The Department Store and the Beginnings of Mass Consumerism

DOMESTIC MARKETS WERE ESPECIALLY IMPORTANT for the sale of the goods being turned out by Europe's increasing number of industrial plants. Techniques of mass marketing were developed to encourage people to purchase the new consumer goods. The Parisians pioneered the department store, and this selection is taken from a contemporary's account of the growth of these stores in the French capital city.

"It was in the reign of Louis-Philippe that department stores for fashion goods and dresses, extending to material and other clothing, began to be distinguished. The type was already one of the notable developments of the Second Empire; it became one of the most important ones of the Third Republic. These stores have increased in number and several of them have become extremely large. Combining in their different departments all articles of clothing, toilet articles, furniture and many other ranges of goods, it is their special object so to combine all commodities as to attract and satisfy customers who will find conveniently together an assortment of a mass of articles corresponding to all their various needs. They attract customers by permanent display, by free entry into the shops, by periodic exhibitions, by special sales, by fixed prices, and by their ability to deliver the goods purchased to customers' homes, in Paris and to the provinces. Turning themselves into direct intermediaries between the producer and the consumer, even producing sometimes some of their articles in their own workshops, buying at lowest prices because of their large orders and because they are in a position to profit from bargains, working with large sums, and selling to most of their customers for cash only, they can transmit these benefits in lowered selling prices. They can even decide to sell at a loss, as an advertisement or to get rid of out-of-date fashions. Taking 5-6 percent on 100 million brings them in more than 20 percent would bring to a firm doing a turnover of 50,000 francs.

The success of these department stores is only possible thanks to the volume of their business and this volume needs considerable capital and a very large turnover. Now capital, having become abundant, is freely combined nowadays in large enterprises, although French capital has the reputation of being more wary of the risks of industry than of State or railway securities. On the other hand, the large urban agglomerations, the ease with which goods can be transported by the railways, the diffusion of some comforts to strata below the middle classes, have all favored these developments .

As example we may cite some figures relating to these stores, since they were brought to the notice of the public in the Revue des Deux-Mondes....

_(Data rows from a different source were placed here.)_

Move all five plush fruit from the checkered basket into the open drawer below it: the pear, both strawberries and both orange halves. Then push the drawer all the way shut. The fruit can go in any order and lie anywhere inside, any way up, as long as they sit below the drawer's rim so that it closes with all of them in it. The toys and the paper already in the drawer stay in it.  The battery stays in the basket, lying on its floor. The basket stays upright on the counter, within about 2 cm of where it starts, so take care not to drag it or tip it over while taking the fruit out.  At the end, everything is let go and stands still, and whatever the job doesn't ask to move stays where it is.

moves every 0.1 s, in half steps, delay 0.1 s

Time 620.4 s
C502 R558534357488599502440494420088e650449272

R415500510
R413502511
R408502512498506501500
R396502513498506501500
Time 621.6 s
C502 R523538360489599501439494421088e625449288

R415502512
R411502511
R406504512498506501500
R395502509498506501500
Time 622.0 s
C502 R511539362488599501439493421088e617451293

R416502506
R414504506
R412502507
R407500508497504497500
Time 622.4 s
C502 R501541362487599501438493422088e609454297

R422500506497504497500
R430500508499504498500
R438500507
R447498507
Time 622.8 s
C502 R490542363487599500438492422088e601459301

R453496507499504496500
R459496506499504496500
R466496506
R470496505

Le Louvre, dating to the time of the extension of the rue de Rivoli under the Second Empire, did in 1893 a business of 120 million at a profit of 6.4 percent. Le Bon Marche, which was a small shop when Mr. Boucicaut entered it in 1852, already did a business of 20 million at the end of the Empire. During the republic its new buildings were erected; Mme. Boucicaut turned it by her will into a kind of cooperative society, with shares and an ingenious organization; turnover reached 150 million in 1893, leaving a profit of 5 percent....

According to the tax records of 1891, these stores in Paris, numbering 12, employed 1,708 persons and were rated on their site values at 2,159,000 francs; the largest had then 542 employees. These same stores had, in 1901, 9,784 employees; one of them over 2,000 and another over 1,600; their site value has doubled (4,089,000 francs)."

E. Lavasseuf, On Parisian Department Stores


Did the invention of department stores respond to or create the new "consumer ethic" in industrialized societies? What was the new turn-of-the-century ethic? According to Lavasseur, what were the positive effects of department stores for Parisian society?